AIME Problem 8

Let's divide the board up into 13 disjoint regions: the central square, and 12 buckets , where each bucket is a region of 4 squares that is invariant on rotation. For example, the four corners of the board are one bucket.

Then we can separate the possible locations of yellow squares into three cases:

• Case 1: One square in each of two distinct buckets
• Case 2: Both squares in one bucket
• Case 3: The central square, and one bucket.
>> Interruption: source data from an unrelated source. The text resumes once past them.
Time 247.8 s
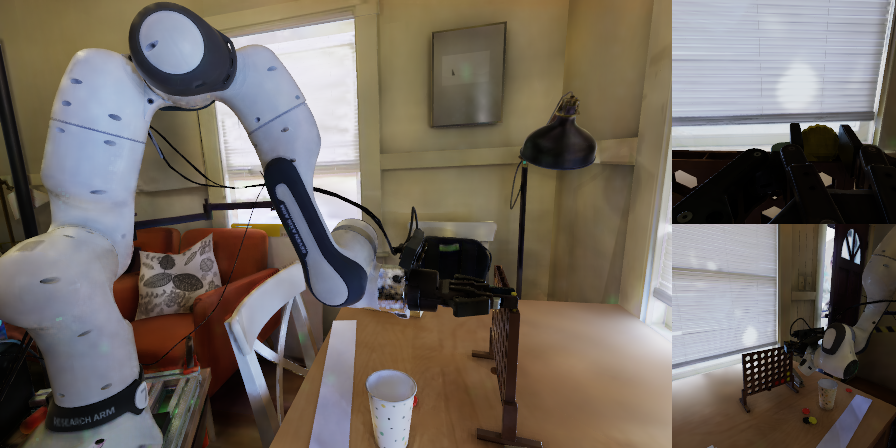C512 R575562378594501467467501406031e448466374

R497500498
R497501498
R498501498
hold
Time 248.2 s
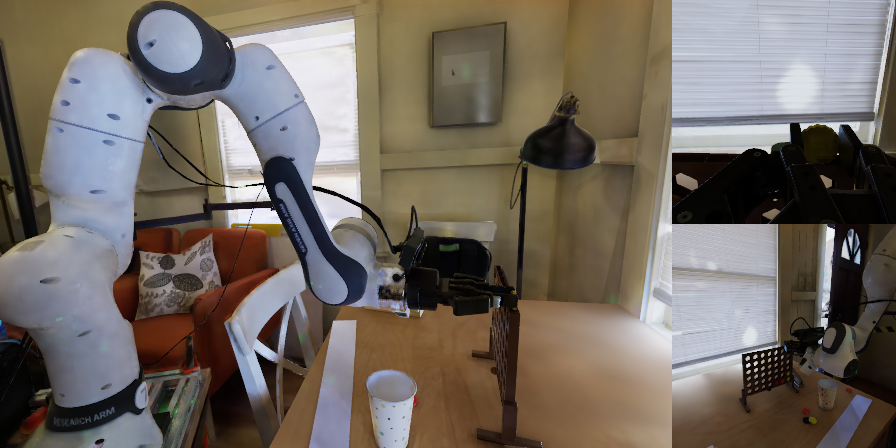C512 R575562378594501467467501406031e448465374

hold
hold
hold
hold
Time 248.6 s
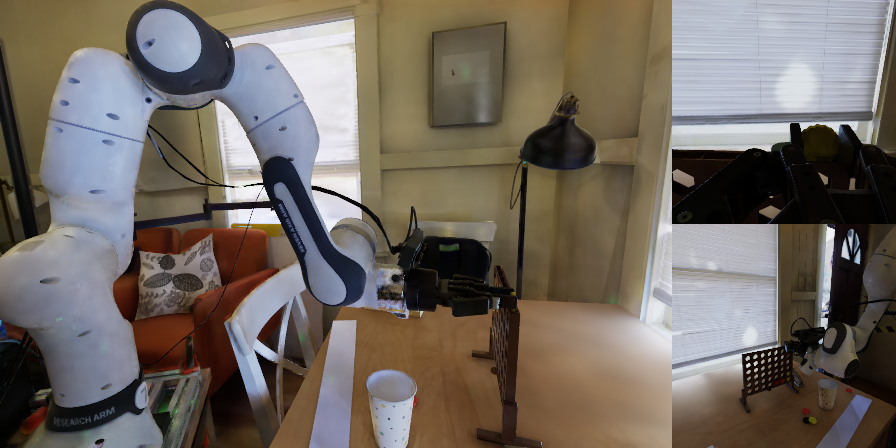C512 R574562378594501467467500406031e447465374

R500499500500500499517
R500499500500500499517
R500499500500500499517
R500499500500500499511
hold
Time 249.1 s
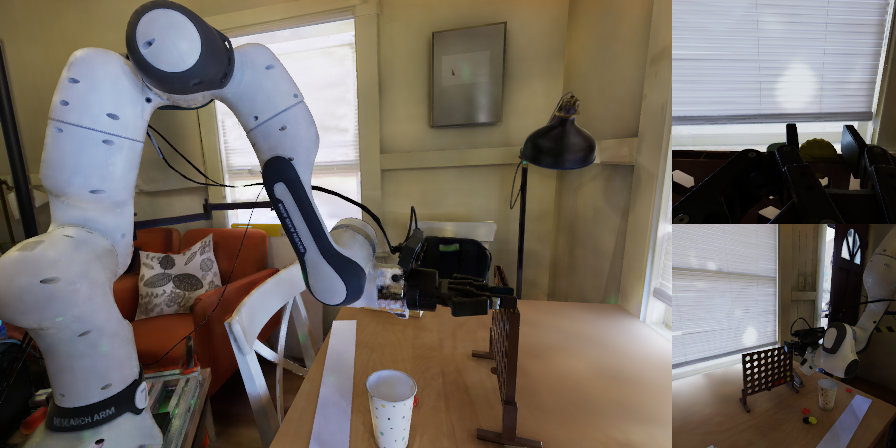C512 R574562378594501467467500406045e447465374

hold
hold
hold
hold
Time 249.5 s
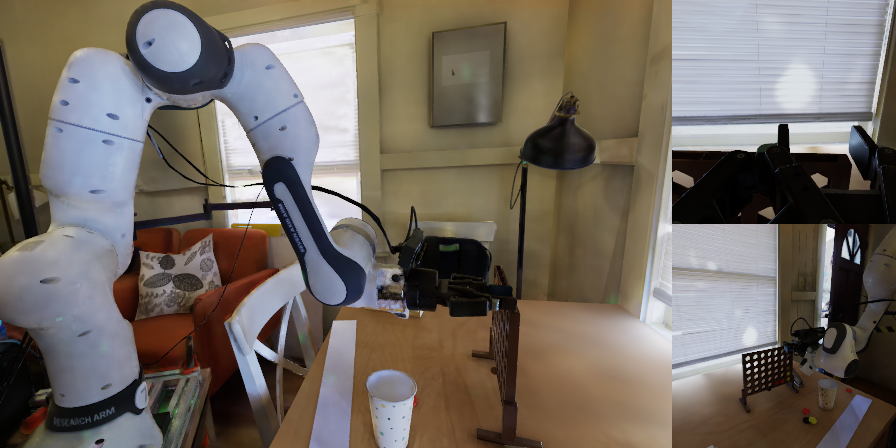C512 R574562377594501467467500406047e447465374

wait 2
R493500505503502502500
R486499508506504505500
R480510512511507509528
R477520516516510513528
Solving each of these cases separately:

Case 1. There are $12 \choose 2$ ways of choosing the two buckets. If we fix the location of one yellow square in one bucket then we see that there are $4$ ways of placing the other yellow square.

Case 2. There are $12$ ways of choosing the bucket; and then $2$ ways of placing the yellow squares within that bucket (either adjacent or opposite).
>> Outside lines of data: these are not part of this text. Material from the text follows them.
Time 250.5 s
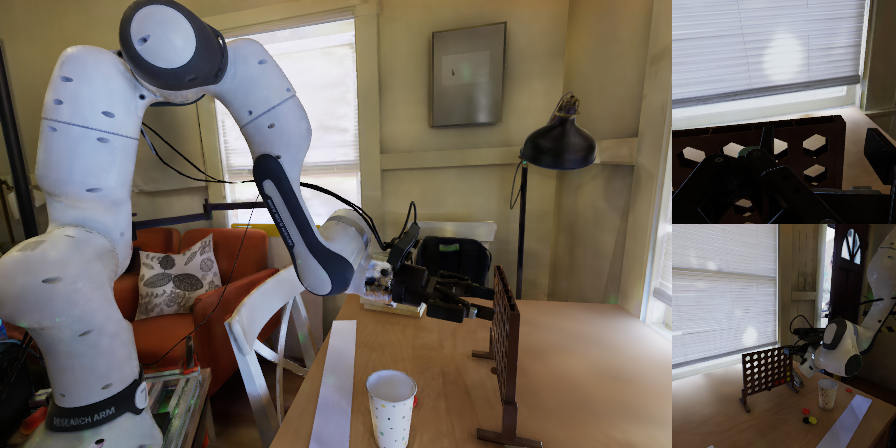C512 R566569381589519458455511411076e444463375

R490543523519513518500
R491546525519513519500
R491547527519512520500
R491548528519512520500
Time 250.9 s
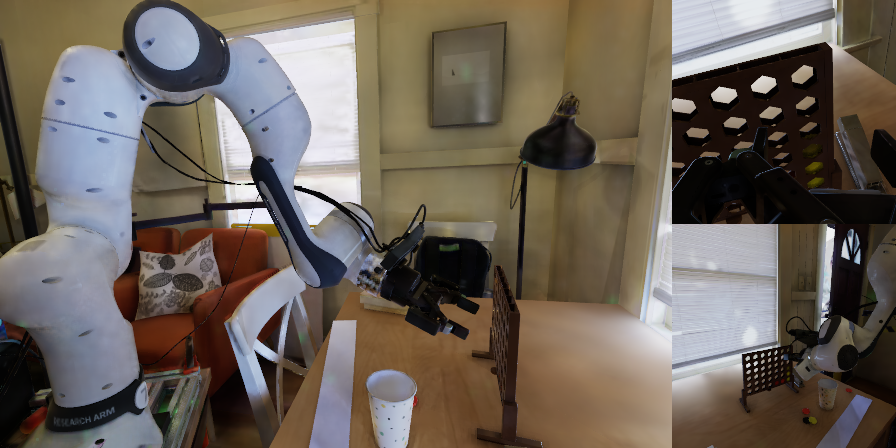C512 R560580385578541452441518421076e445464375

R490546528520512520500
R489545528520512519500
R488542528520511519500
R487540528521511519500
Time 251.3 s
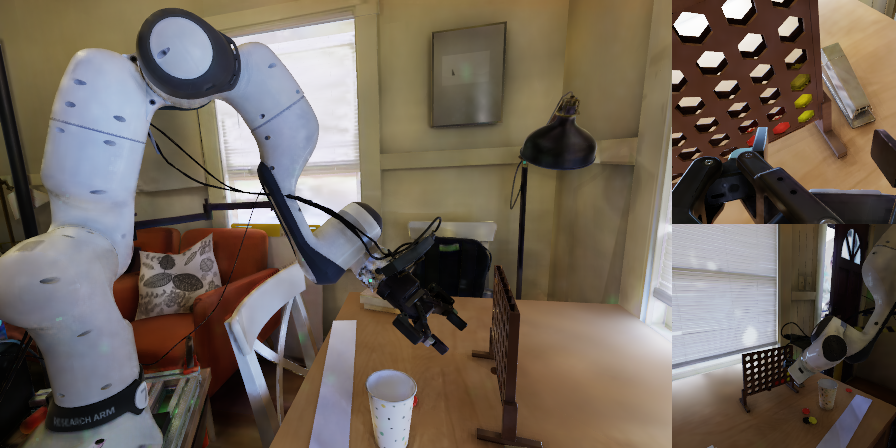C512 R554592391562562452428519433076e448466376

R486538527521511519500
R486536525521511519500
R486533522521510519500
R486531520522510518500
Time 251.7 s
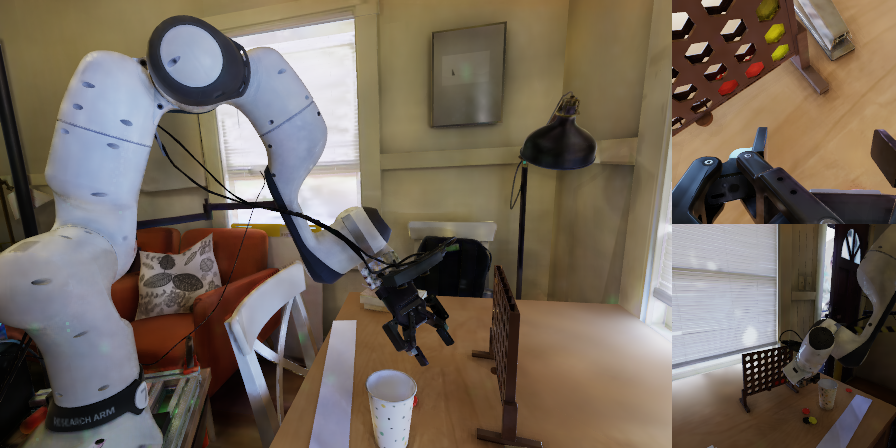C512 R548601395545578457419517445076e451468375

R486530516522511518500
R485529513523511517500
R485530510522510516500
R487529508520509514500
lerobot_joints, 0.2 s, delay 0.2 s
Case 3. After placing the central square, there are $12$ buckets in which the other yellow square could be placed.

Summing the three cases gives $4 \times {12 \choose 2} + 12 \times 2 + 12 = \boxed{300}$

Every pattern repeats either 4 times or 2 times,

Let the number of patterns repeating 4 times be $x$

and the numbers of pattern repeating 2 times be $y$

Then, $4x+2y=$ $\left( \begin{matrix} 49 \\ 2 \end{matrix} \right)$ ,

And $(x+y)$ will be the wanted result.

All the patterns in $y$ must be such that when rotated twice it regains it original position,

So if one color was at $(a,b)$ and the other one must be $(8-a,8-b)$ .

$a$ can be $1,2,3,4,5,6,7$ and so can $b$

So there are $7*7=49$ pairs for $y$ but the block $(4,4)$ won't be valid since the other block will be $(4,4)$ and will coincide

There $(4,4)$ won't be considered for $y$ So there are $48$ ways of $(a,b)$ existing.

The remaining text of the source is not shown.